With the general balance of the white stone decor, the endless variety of forms of architraves with rollers, kokoshniks and colored tiles is striking, in which it is almost impossible to find two repeating motifs. The intricacy of the decorative decoration of the facade was enriched by a new kokoshnik-shaped two-blade roof top over the refectory, restored during the restoration of the southern wall in 1966-1967 by the architect G.P. Belov. The magnificent decor gave the church the character of an elegant civil structure. Its "secular" features also enhanced the uneven arrangement of windows and the difference in their sizes, associated with the purpose of the interior.
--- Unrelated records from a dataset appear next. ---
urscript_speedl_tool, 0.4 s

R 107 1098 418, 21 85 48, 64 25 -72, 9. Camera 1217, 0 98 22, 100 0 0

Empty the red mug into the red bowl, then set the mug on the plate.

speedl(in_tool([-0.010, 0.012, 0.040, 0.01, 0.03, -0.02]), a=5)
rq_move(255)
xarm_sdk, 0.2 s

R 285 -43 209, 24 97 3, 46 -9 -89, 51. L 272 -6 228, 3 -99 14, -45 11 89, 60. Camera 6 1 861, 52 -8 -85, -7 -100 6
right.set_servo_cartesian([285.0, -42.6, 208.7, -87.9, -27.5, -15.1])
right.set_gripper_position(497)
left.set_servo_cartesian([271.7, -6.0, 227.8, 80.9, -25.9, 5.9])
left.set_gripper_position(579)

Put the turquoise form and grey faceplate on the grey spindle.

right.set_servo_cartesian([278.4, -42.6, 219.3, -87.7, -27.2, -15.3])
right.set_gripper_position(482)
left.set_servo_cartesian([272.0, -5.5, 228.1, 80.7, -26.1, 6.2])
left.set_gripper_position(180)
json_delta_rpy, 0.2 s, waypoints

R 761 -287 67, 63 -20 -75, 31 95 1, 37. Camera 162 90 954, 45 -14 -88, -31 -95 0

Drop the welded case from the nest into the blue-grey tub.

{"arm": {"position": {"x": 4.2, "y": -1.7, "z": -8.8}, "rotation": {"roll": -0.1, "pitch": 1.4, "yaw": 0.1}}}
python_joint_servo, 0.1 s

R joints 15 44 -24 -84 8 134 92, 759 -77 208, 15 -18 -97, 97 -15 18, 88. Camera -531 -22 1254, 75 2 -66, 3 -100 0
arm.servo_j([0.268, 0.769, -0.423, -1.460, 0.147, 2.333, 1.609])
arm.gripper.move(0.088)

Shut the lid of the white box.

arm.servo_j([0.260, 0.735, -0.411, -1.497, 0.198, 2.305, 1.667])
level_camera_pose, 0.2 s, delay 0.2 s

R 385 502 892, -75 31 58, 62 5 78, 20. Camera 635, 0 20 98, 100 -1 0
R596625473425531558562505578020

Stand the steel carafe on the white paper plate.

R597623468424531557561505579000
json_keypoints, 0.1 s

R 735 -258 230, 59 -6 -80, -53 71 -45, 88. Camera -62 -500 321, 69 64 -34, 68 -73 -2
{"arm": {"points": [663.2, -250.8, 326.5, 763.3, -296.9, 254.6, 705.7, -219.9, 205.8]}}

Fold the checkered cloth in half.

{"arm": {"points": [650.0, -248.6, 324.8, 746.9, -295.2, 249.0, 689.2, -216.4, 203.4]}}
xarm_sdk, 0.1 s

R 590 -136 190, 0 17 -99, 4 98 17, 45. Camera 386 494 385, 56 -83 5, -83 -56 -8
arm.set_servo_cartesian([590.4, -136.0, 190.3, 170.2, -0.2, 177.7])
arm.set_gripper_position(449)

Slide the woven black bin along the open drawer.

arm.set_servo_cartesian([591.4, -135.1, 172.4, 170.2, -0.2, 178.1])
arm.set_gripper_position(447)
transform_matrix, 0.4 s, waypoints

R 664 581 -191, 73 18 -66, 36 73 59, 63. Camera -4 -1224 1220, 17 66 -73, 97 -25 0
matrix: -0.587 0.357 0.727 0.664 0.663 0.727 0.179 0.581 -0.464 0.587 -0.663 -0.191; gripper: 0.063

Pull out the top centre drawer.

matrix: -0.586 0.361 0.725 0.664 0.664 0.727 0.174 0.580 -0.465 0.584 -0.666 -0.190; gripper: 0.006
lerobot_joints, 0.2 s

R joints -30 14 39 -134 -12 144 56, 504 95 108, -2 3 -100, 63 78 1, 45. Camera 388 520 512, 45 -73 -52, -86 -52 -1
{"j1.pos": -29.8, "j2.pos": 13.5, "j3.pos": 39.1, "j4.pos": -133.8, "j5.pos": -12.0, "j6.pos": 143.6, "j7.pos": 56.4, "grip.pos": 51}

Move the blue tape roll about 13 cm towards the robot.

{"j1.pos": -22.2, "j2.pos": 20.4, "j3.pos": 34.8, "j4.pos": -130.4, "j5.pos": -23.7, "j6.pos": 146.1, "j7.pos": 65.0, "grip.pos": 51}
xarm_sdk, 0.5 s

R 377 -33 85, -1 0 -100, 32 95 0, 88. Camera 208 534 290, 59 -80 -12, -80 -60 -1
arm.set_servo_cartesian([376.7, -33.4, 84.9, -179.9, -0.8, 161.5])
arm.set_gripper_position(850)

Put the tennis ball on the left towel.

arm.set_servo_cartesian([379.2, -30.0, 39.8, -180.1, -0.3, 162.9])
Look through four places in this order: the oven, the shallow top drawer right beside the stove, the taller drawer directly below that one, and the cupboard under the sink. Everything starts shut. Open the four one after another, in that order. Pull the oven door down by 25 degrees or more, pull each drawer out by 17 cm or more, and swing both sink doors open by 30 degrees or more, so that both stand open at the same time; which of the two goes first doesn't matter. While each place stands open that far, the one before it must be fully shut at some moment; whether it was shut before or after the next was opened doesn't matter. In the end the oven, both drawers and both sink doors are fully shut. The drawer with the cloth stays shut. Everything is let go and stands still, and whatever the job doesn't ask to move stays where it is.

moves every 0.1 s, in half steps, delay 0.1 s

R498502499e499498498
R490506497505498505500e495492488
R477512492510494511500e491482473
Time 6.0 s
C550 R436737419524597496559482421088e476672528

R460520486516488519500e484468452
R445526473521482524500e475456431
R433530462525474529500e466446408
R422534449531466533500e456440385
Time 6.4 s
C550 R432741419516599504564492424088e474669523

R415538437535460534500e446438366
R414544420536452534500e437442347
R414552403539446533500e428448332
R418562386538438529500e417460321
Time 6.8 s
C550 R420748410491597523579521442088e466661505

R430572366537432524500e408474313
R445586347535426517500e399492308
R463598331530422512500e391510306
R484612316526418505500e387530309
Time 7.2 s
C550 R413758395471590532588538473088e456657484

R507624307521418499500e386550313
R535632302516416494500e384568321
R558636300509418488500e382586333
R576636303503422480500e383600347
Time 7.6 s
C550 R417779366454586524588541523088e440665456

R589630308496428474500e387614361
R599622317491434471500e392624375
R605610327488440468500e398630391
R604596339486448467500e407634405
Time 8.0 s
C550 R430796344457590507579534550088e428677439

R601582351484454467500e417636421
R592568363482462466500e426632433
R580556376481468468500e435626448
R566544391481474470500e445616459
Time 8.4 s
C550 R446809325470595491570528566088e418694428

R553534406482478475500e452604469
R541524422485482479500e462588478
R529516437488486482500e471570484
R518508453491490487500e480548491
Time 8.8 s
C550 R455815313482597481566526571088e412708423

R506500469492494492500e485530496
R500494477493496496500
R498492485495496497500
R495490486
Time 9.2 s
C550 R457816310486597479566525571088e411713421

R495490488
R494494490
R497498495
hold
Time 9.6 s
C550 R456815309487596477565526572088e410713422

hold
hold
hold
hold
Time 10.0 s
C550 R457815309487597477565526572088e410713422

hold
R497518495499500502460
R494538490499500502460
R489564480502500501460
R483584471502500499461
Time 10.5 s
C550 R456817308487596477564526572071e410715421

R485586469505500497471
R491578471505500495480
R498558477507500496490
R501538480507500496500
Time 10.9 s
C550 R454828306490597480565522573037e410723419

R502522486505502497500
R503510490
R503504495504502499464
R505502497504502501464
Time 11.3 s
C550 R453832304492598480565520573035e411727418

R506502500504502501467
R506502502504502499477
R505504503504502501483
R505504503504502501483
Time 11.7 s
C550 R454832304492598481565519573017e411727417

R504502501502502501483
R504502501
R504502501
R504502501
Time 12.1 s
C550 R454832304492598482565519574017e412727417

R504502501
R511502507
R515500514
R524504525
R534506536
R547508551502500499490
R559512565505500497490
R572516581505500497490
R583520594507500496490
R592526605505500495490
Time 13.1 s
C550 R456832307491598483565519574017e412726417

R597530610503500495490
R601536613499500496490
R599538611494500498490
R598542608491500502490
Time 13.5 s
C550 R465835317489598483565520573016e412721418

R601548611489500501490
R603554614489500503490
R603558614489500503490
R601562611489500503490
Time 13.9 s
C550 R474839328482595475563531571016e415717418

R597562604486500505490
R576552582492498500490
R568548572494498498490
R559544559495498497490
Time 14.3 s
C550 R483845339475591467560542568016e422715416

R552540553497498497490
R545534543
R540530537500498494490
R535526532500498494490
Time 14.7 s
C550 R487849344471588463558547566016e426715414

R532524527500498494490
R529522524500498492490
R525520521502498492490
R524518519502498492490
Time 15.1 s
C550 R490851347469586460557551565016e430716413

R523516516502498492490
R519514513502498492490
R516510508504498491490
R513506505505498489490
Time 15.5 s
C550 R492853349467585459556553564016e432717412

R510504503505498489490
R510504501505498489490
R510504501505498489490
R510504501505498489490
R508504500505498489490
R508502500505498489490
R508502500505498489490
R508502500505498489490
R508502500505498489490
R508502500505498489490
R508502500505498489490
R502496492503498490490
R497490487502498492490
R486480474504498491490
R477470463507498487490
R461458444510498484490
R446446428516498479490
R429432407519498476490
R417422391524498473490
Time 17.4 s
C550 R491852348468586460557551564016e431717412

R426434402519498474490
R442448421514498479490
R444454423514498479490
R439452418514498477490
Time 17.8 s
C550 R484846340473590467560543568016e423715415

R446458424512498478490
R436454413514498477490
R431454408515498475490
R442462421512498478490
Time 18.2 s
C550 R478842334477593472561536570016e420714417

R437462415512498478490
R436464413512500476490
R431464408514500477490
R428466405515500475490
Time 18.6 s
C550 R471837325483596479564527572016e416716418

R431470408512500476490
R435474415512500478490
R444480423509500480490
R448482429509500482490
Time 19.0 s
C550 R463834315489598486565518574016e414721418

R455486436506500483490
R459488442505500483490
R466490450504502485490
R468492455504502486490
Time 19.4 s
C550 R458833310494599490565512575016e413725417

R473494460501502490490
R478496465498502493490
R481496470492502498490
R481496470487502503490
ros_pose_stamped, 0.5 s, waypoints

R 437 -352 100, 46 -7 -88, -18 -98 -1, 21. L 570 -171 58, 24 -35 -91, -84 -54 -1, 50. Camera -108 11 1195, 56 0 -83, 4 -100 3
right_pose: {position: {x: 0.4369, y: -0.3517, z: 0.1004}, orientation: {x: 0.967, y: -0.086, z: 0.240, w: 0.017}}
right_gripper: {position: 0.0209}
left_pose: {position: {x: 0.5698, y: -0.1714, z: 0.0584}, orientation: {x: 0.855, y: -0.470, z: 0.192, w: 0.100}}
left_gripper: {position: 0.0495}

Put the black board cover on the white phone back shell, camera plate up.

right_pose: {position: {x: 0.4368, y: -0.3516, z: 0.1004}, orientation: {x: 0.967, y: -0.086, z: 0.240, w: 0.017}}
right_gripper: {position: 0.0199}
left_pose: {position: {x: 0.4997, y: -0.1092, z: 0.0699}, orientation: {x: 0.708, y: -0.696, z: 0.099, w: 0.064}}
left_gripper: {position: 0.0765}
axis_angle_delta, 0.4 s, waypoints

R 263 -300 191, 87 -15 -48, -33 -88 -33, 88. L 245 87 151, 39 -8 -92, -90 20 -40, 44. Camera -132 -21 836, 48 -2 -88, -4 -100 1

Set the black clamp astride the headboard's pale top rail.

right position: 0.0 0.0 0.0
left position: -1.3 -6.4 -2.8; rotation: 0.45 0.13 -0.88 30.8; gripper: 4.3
The apses of the church are not symmetrical and corresponded to the division of the building into aisles. On the southern “front” wall, with the help of rows of windows, wall ledges and multi-fragmented cornices, a clear floor division is outlined, emphasized by paired semi-columns on double pedestals in the upper part and a completely different division by wide pilasters of the lower floor wall. This only emerging floor division of the walls in the Trinity Church leads to the appearance of tiered church buildings in the second half of the 17th century. The rich decorative decoration of the southern wall with white stone carvings, decorations with colored glazed tiles placed at the corner in the form of rhombuses - all taken together, as it were, prepares the viewer for the perception of even more magnificent interior decoration churches. The large windows of the south wall, which give an abundance of light, contribute to the visual expansion of the interior space. Carved white-stone portals in the central interior deserve special attention, as if emphasizing new trends in the solution of architectural space - the unification of individual parts of the building.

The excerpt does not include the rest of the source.